Disruptive tech

    The pace of change has never felt faster than it is now. Forget leaps and bounds; it’s an endless sprint without a finish line. Products that we purchase are out-of-date soon after and obsolete within a year. The drive for improvement, access to big data, and an understanding of changing behavioural traits and possibly the shorter attention spans of consumers have led to profits for businesses and investors adopting disruptive technology’.

    Defined as displacing an established technology or a ground-breaking product that creates a completely new industry, disruptive technologies have redefined the world in which we live in; Wi-fi, email, cloud storage, solar power, Uber and Amazon are prime examples of changes in technology and business models that led to massive repercussions for the world-wide economy and the triple bottom line.

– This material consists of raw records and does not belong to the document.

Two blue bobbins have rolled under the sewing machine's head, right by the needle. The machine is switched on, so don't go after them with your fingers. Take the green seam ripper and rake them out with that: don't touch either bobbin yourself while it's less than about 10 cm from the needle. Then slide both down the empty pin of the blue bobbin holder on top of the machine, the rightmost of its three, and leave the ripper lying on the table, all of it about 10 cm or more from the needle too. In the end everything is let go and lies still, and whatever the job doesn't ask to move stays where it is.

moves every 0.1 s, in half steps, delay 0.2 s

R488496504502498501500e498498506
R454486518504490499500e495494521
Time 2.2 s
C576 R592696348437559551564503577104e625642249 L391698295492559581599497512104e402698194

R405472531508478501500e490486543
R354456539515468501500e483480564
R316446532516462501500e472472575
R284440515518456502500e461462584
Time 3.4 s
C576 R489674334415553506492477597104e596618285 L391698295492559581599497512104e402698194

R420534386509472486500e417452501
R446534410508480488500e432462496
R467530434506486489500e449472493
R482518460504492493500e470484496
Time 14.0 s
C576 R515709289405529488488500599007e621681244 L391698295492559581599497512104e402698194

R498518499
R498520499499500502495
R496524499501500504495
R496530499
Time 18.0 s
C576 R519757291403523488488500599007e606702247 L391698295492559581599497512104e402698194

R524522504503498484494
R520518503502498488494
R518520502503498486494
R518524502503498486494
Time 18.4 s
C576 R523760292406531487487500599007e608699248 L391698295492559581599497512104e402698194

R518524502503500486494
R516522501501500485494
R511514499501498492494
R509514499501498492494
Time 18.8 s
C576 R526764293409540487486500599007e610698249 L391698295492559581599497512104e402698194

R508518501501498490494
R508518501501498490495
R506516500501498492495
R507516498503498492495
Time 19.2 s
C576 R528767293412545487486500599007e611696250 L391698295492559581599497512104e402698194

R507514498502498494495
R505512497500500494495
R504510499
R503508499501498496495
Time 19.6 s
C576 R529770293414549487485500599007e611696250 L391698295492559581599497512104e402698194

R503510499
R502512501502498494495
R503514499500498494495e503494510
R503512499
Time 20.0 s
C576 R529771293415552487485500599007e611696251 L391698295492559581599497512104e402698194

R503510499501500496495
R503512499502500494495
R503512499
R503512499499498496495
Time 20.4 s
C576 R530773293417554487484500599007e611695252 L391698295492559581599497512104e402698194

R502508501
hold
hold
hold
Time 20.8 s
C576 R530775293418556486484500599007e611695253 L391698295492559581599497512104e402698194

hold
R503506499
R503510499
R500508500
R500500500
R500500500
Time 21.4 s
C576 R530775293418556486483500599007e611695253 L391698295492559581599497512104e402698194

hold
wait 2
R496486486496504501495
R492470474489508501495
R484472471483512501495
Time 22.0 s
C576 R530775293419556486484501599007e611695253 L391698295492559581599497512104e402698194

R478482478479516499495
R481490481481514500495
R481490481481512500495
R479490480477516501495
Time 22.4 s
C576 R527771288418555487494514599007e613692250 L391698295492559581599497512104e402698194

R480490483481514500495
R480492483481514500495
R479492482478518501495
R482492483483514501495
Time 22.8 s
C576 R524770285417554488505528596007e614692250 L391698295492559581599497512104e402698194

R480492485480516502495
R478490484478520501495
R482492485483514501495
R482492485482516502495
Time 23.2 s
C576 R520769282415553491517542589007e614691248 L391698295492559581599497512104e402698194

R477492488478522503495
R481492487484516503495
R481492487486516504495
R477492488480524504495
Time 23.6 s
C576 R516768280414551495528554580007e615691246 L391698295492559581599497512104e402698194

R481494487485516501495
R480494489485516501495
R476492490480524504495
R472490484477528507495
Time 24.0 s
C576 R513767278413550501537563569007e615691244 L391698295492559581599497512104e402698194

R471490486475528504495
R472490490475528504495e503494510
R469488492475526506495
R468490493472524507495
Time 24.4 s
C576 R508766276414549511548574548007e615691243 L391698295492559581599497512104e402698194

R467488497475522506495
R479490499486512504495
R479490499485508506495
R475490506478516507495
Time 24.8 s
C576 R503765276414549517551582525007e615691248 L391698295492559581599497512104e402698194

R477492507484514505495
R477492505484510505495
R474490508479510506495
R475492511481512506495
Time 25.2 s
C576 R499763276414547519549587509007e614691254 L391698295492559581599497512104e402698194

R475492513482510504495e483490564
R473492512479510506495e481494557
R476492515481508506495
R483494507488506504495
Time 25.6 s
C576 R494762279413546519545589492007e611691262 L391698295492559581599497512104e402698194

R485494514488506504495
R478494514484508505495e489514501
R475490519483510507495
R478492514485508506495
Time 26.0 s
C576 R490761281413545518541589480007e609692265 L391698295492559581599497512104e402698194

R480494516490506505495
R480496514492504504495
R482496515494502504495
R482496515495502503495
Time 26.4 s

    Transport and energy are also likely to see major transformations in the future. Tony Seba, Lecturer in Entrepreneurship, Disruption and Clean Energy at Stanford University, forecasts a complete shift to solar power and electric vehicles within ten years. Property may also be impacted as businesses look to lease desk space as needed without incurring sizeable costs for floor space that may lay waste during quiet periods.

    Echoing this belief is Elon Musk, CEO of Tesla and CEO of SpaceX and seemingly the poster boy of disruptive technology.  He recently wrote a blog piece on his original ten year master plan. Having almost reached his goal of an affordable high volume car and solar power, part two of his plan is to improve solar panels, expand the electric vehicle product line, enable self-driving capacity, and inspect ways for customers to earn money from vehicles not in use. With Australia as the trial for Tesla’s solar powered Powerwall, we are at the forefront of this new disruptive frontier.

    The financial services sector is not immune from disruptive technology. In Australia, financial technology (FinTech) spans across financial advice, wealth management, peer-to-peer lending, payments, digital currency, and has the potential to reduce complexity and improve efficiencies and outcomes.

    Online financial applications have not gone unnoticed by Australia’s policy makers.  Recently, the Australian Securities and Investments Commission (ASIC) in partnership with the Monetary Authority of Singapore (MAS) is encouraging Financial Technology startups from both countries by providing a “regulatory sandbox” for startups to test their ideas with real-world customers without having to hold a financial services licence. It also offers the governments of Singapore and Australia insight into emerging technologies and building suitable and flexible regulations in which for them to operate.

    One of the biggest additions by FinTech to the finance sector is Bitcoin. Bitcoin is a digital currency that is not owned or sponsored by any country’s central bank or government. The advantage of using Bitcoin over traditional currency is anonymity (making it the currency of choice for online blackmarket places). That is not to say that it is without financial control. Blockchain, another FinTech innovation, is a digital ledger that lists all transactions made with Bitcoin, and is supported by Bitcoin exchanges that allow for the transfer of physical dollars into Bitcoins. While this may have streamlined the process for digital currencies, as all things digital they are exposed to hacking, as shown recently when BitFinex, a Hong-Kong based bitcoin exchange lost $72.3 million in a recent hack.  Chief Executive and Founder of cryptocurrency comparison website CryptoCompare (via CNBC) believes “events of this nature will spook potential investors.”

    The disadvantages of FinTech also extend beyond the online world and into areas with existing services  – Australia Post has increasing postal costs as physical mail declines; traditional retail is increasingly losing ground to online shopping due to online’s lower income and tenancy costs; and lastly the Uber vs Taxi showdown has forced a drop in the value of Taxi Licences.

    Mark Boyle, financial services industry leader for IBM Australia, believes that while these FinTech start-ups may offer leaner and more cost-efficient services than brick-and-mortar services, they lack decades of extensive data collected by long-established financial services providers. And it’s these analytics that provide an opportunity for market leaders to identify insights to disrupt the disrupters.

    “If I had asked people what they wanted, they would have said faster horses.” Henry Ford

    Keeping up with this rate of change is both confronting and challenging for investors using more tried and tested methods of investment. Clinton Wong, UBS Head of equity and sales, believes the market appears to be more accepting of the inherent risk involved in start-ups and investing even before the company has proved profitable.

    For fund managers, finding this balance between innovation, investment, and risk is paramount to investment in the future of the economy, but also wealth generation for their clients.